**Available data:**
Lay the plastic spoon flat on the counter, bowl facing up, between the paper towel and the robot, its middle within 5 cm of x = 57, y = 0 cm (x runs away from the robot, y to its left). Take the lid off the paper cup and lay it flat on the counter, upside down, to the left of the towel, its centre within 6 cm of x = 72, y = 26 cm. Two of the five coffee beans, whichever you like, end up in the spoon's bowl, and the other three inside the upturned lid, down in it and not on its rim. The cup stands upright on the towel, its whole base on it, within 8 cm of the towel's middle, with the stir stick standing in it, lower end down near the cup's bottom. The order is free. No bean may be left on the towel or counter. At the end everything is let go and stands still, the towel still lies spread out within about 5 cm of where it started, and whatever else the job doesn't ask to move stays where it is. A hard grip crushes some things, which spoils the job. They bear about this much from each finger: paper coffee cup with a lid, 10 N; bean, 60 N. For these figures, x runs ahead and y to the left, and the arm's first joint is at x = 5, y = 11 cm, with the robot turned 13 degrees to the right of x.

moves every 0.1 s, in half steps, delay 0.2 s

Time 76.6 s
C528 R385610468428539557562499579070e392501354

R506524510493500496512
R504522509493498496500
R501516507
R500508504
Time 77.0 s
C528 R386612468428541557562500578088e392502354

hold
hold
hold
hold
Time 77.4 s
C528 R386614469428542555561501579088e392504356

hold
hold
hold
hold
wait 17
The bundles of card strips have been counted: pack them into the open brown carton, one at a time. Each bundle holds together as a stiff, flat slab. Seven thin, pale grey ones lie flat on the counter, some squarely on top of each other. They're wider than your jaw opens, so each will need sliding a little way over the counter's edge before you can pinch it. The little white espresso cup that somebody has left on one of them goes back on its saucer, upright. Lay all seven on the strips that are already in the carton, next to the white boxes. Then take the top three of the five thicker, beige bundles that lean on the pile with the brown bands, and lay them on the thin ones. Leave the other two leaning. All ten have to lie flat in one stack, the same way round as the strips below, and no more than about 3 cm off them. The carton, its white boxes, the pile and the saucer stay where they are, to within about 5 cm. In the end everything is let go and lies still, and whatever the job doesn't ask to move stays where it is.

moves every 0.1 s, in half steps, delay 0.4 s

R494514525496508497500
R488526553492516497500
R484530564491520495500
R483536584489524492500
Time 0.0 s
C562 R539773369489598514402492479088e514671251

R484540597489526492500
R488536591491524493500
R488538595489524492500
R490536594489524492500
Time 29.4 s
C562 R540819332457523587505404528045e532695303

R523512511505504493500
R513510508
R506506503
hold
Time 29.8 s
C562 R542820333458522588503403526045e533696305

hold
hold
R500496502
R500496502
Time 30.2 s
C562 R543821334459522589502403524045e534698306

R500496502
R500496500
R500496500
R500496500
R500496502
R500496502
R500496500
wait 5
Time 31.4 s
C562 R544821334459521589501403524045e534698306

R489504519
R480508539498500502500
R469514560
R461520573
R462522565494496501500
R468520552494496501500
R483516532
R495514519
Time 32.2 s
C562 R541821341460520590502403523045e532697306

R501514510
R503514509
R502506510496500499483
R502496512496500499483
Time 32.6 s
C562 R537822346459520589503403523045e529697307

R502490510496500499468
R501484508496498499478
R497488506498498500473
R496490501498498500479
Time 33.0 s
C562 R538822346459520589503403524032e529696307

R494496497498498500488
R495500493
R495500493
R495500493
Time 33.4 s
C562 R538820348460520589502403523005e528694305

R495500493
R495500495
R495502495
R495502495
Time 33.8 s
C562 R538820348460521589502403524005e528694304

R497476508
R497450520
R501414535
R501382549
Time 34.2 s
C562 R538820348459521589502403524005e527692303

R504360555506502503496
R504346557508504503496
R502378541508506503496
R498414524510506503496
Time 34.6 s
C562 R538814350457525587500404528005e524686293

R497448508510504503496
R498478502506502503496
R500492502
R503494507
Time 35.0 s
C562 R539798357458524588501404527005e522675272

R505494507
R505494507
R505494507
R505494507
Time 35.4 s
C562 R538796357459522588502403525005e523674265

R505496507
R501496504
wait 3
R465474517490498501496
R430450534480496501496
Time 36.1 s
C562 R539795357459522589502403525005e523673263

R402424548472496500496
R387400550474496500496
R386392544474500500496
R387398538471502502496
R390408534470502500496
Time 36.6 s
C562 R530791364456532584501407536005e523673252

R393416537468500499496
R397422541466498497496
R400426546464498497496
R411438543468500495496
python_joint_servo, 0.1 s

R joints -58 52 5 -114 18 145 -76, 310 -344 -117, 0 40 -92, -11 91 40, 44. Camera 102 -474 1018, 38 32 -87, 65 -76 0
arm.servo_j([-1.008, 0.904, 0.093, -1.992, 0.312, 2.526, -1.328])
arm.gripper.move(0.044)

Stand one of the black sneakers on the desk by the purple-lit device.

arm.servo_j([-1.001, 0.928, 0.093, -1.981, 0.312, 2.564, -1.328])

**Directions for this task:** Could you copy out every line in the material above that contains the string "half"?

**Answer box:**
moves every 0.1 s, in half steps, delay 0.2 s
moves every 0.1 s, in half steps, delay 0.4 s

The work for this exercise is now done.